This project demonstrates the use of WhisperTiny models within the Unity Inference Engine for Speech to Text conversion.
This project demonstrates the use of Piper models within the Unity Inference Engine for Text to Speech synthesis.
Whisper is a model that was trained on labelled data for automatic speech recognition (ASR) and speech translation. Whisper was proposed in the paper Robust Speech Recognition via Large-Scale Weak Supervision by Alec Radford et al from OpenAI.
Piper language models are efficient, fully local neural Text-to-Speech (TTS) models designed for fast and high-quality voice generation.
The Piper engine uses the espeak-ng synthesizer for phonemization, which converts text into phonemes before they are processed by the neural model. This approach ensures accurate pronunciation across multiple languages while maintaining low latency, making Piper suitable for real-time applications and offline use.

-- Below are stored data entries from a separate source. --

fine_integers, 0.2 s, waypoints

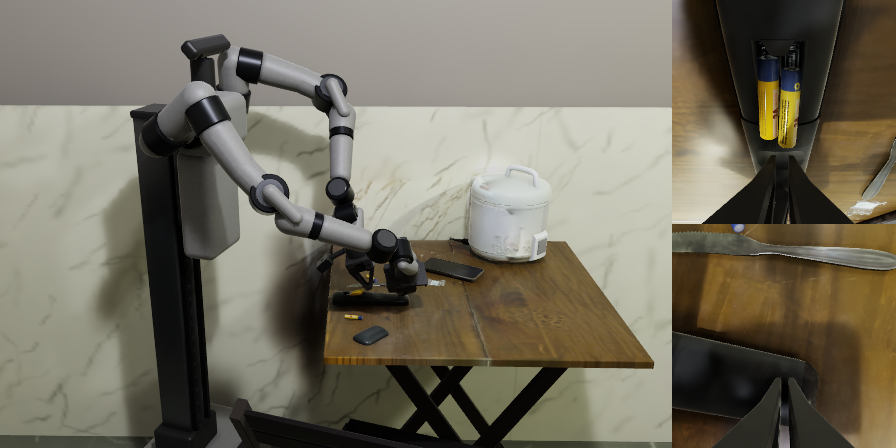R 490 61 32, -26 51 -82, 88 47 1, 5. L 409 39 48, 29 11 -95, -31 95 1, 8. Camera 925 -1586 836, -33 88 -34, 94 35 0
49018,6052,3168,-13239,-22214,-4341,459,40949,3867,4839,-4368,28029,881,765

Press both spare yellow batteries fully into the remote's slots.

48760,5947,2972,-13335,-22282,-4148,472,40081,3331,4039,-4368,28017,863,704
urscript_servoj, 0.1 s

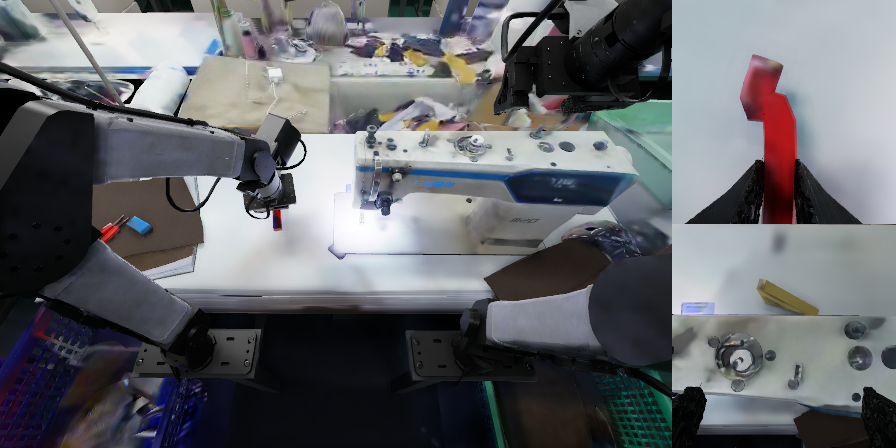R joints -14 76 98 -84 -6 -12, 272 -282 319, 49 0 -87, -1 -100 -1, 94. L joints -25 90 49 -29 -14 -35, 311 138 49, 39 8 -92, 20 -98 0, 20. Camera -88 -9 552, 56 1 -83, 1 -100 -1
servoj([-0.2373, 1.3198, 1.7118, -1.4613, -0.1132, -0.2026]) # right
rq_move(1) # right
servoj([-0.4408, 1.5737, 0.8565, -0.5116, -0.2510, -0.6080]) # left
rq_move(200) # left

- Speech Input: Perform local speech-to-text using neural inference
- Multilingual Support: Supports English, German, French voice input.
- Speech Output: Perform local speech synthesis using neural inference with any of the language models
- Unity:
6000.2.6f1 - Inference Engine:
2.3.0
You can download the WhisperTiny models from the Unity repository on Hugging Face.
You can download the Piper voice models from the repository on Hugging Face and browse language models on the Samples page.
-
Clone or download this repository.
-
Download the model assets and the espeak-ng plugin from
here.Extract the contents of CopyContentToAssetsFolder.zip. Inside, you’ll find three items:
- the data folder containing the ONNX models
- the espeak-ng synthesizer plugin
- the phonemization list
Copy all three into your project’s /Assets/ directory.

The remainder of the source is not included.